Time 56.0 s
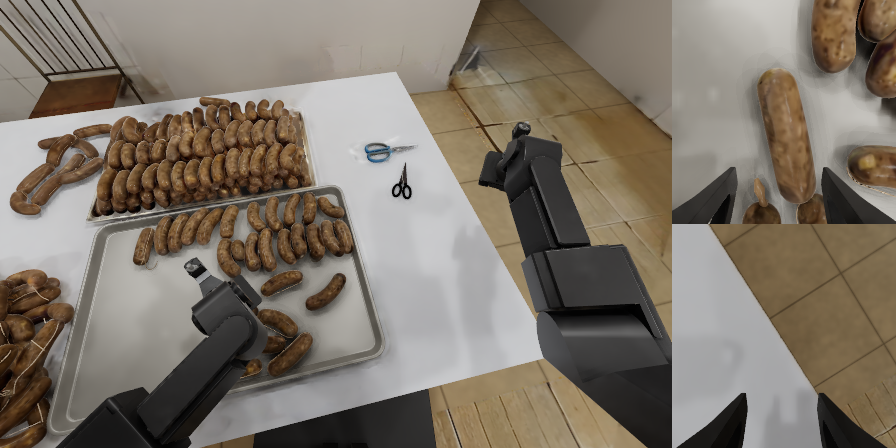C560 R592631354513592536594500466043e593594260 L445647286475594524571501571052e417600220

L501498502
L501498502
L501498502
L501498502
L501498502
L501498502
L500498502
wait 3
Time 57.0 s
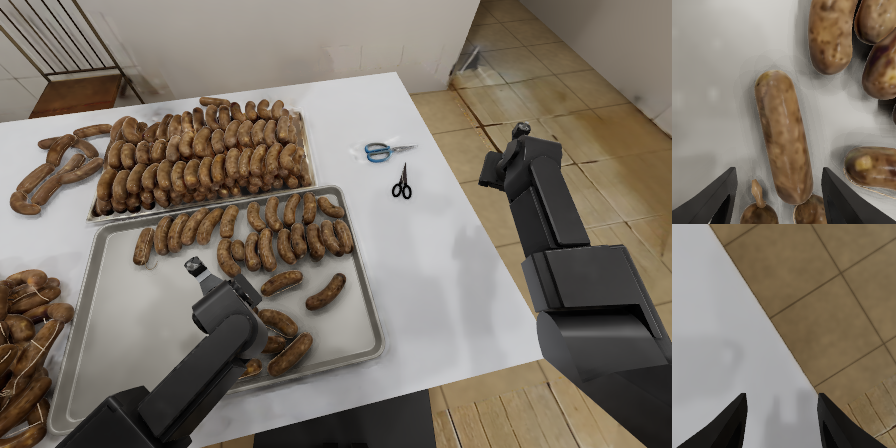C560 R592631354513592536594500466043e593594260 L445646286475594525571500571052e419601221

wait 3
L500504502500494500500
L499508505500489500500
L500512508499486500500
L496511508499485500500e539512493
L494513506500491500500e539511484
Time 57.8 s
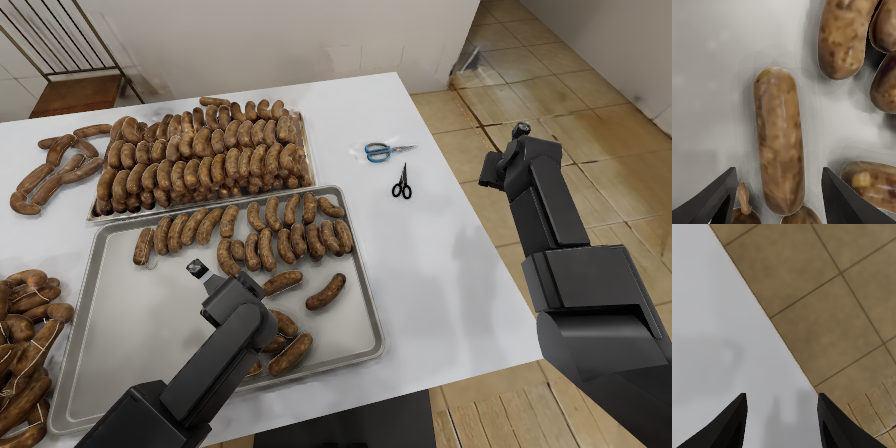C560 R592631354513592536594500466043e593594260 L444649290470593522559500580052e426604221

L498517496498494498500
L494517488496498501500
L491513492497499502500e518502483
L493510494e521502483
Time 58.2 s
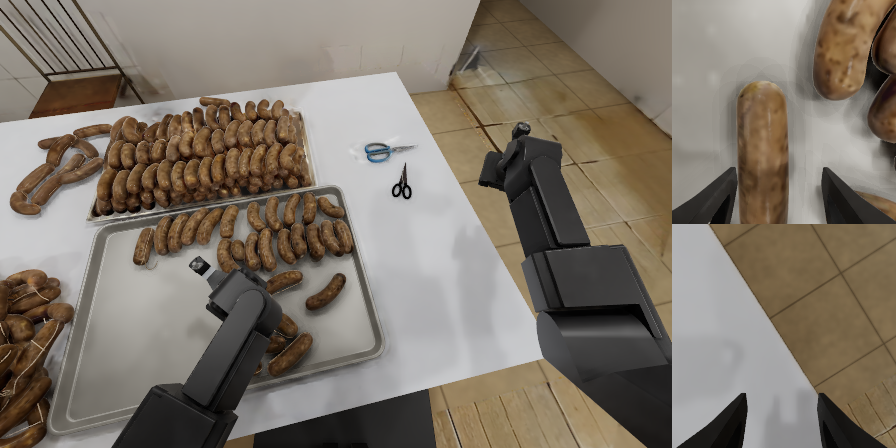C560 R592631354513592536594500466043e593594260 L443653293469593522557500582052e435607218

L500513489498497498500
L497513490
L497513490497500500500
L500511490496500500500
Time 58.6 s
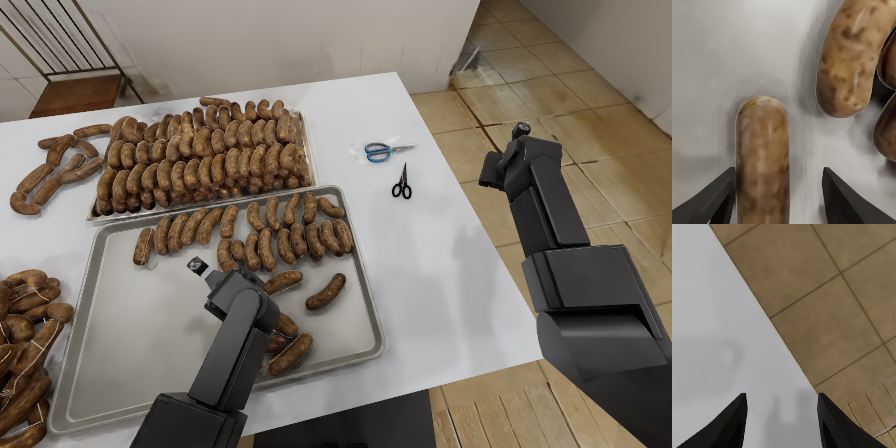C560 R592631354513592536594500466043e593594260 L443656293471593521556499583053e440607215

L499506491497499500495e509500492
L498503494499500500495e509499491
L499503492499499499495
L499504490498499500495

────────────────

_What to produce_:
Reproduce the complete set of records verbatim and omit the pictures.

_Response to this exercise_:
Time 56.0 s
C560 R592631354513592536594500466043e593594260 L445647286475594524571501571052e417600220

L501498502
L501498502
L501498502
L501498502
L501498502
L501498502
L500498502
wait 3
Time 57.0 s
C560 R592631354513592536594500466043e593594260 L445646286475594525571500571052e419601221

wait 3
L500504502500494500500
L499508505500489500500
L500512508499486500500
L496511508499485500500e539512493
L494513506500491500500e539511484
Time 57.8 s
C560 R592631354513592536594500466043e593594260 L444649290470593522559500580052e426604221

L498517496498494498500
L494517488496498501500
L491513492497499502500e518502483
L493510494e521502483
Time 58.2 s
C560 R592631354513592536594500466043e593594260 L443653293469593522557500582052e435607218

L500513489498497498500
L497513490
L497513490497500500500
L500511490496500500500
Time 58.6 s
C560 R592631354513592536594500466043e593594260 L443656293471593521556499583053e440607215

L499506491497499500495e509500492
L498503494499500500495e509499491
L499503492499499499495
L499504490498499500495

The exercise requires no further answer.